Add inference tests for all custom module types (i.e. to test autocasting from cpu to device).

2025-01-07 03:17:05 +08:00 · 2024-12-26 18:33:46 +00:00 · 2024-12-26 18:33:46 +00:00 · a8b2c4c3d2
commit a8b2c4c3d2
parent 03944191db
4 changed files with 200 additions and 4 deletions
--- a/invokeai/backend/quantization/gguf/ggml_tensor.py
+++ b/invokeai/backend/quantization/gguf/ggml_tensor.py
@ -48,11 +48,13 @@ GGML_TENSOR_OP_TABLE = {
    # Ops to run on the quantized tensor.

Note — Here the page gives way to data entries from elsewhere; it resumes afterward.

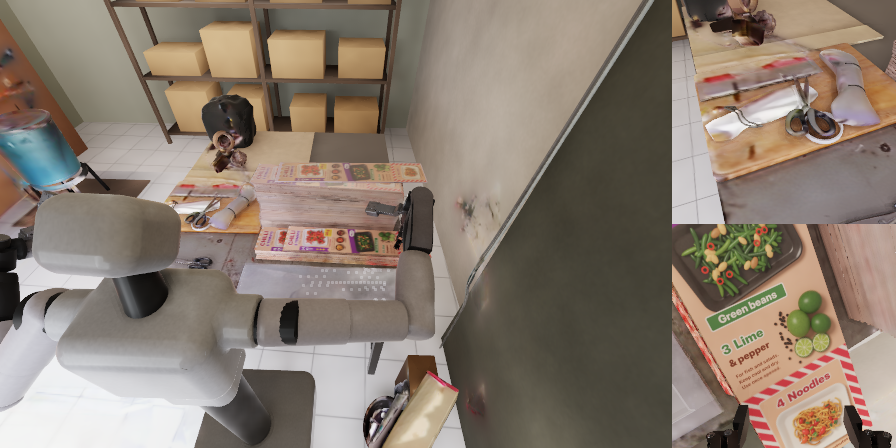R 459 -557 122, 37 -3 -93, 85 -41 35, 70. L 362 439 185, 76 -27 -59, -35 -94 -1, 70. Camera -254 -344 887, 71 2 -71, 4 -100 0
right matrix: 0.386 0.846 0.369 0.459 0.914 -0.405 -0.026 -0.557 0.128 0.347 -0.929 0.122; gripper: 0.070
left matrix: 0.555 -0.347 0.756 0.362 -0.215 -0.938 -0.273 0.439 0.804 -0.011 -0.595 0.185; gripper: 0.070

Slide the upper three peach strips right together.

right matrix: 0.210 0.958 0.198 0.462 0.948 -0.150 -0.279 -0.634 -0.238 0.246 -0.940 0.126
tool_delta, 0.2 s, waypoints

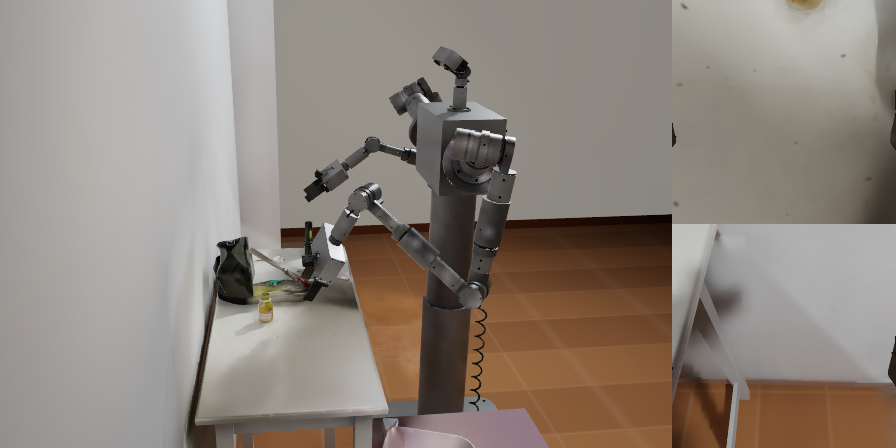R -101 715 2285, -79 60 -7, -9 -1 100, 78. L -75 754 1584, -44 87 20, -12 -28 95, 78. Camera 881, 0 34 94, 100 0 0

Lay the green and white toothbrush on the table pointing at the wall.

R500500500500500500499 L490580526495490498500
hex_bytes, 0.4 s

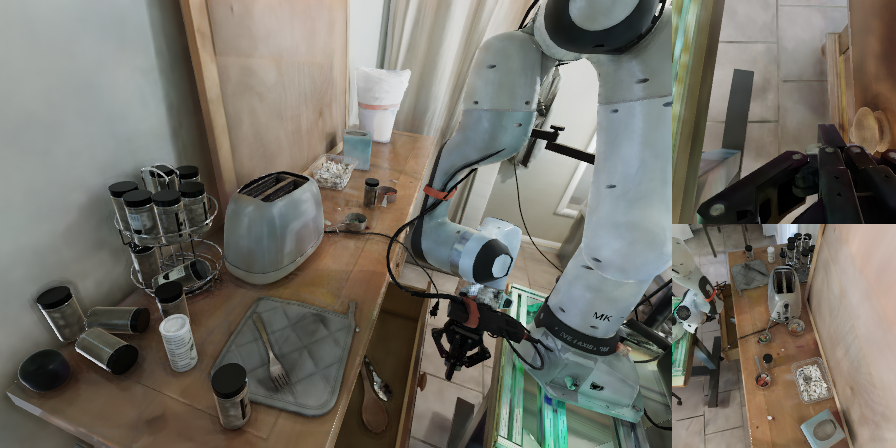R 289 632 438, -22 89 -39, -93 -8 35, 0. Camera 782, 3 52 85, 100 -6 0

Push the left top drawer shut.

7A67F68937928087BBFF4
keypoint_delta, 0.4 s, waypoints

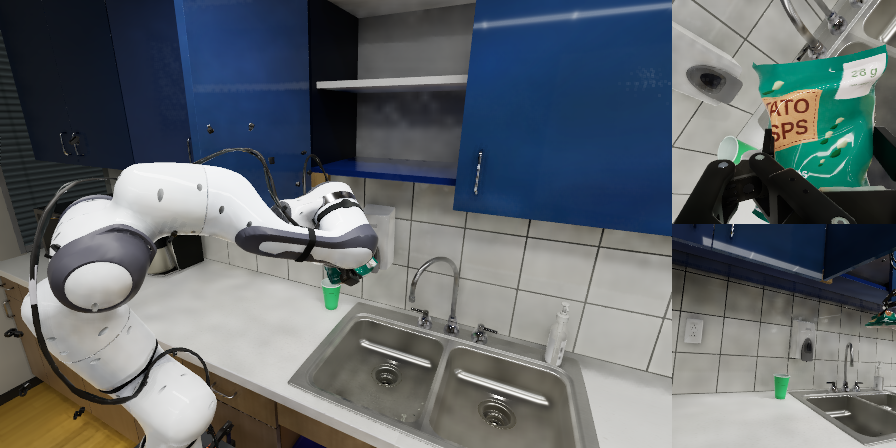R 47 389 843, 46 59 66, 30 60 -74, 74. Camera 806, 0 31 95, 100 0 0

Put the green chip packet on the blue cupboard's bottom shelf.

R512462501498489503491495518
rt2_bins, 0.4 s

    torch.ops.aten.detach.default: apply_to_quantized_tensor,  # pyright: ignore
    torch.ops.aten._to_copy.default: apply_to_quantized_tensor,  # pyright: ignore
+    torch.ops.aten.clone.default: apply_to_quantized_tensor,  # pyright: ignore
    # Ops to run on dequantized tensors.
    torch.ops.aten.t.default: dequantize_and_run,  # pyright: ignore
    torch.ops.aten.addmm.default: dequantize_and_run,  # pyright: ignore
    torch.ops.aten.mul.Tensor: dequantize_and_run,  # pyright: ignore
    torch.ops.aten.add.Tensor: dequantize_and_run,  # pyright: ignore
+    torch.ops.aten.allclose.default: dequantize_and_run,  # pyright: ignore
 }

 if torch.backends.mps.is_available():
--- a/tests/backend/model_manager/load/model_cache/torch_module_autocast/custom_modules/test_all_custom_modules.py
+++ b/tests/backend/model_manager/load/model_cache/torch_module_autocast/custom_modules/test_all_custom_modules.py
@ -0,0 +1,186 @@
+import copy
+
+import gguf
+import pytest
+import torch
+
+from invokeai.backend.model_manager.load.model_cache.torch_module_autocast.torch_module_autocast import (
+    apply_custom_layers_to_model,
+)
+from tests.backend.model_manager.load.model_cache.torch_module_autocast.custom_modules.test_custom_invoke_linear_8_bit_lt import (
+    build_linear_8bit_lt_layer,
+)
+from tests.backend.model_manager.load.model_cache.torch_module_autocast.custom_modules.test_custom_invoke_linear_nf4 import (
+    build_linear_nf4_layer,
+)
+from tests.backend.quantization.gguf.test_ggml_tensor import quantize_tensor
+
+
+def build_linear_layer_with_ggml_quantized_tensor():
+    layer = torch.nn.Linear(32, 64)
+    ggml_quantized_weight = quantize_tensor(layer.weight, gguf.GGMLQuantizationType.Q8_0)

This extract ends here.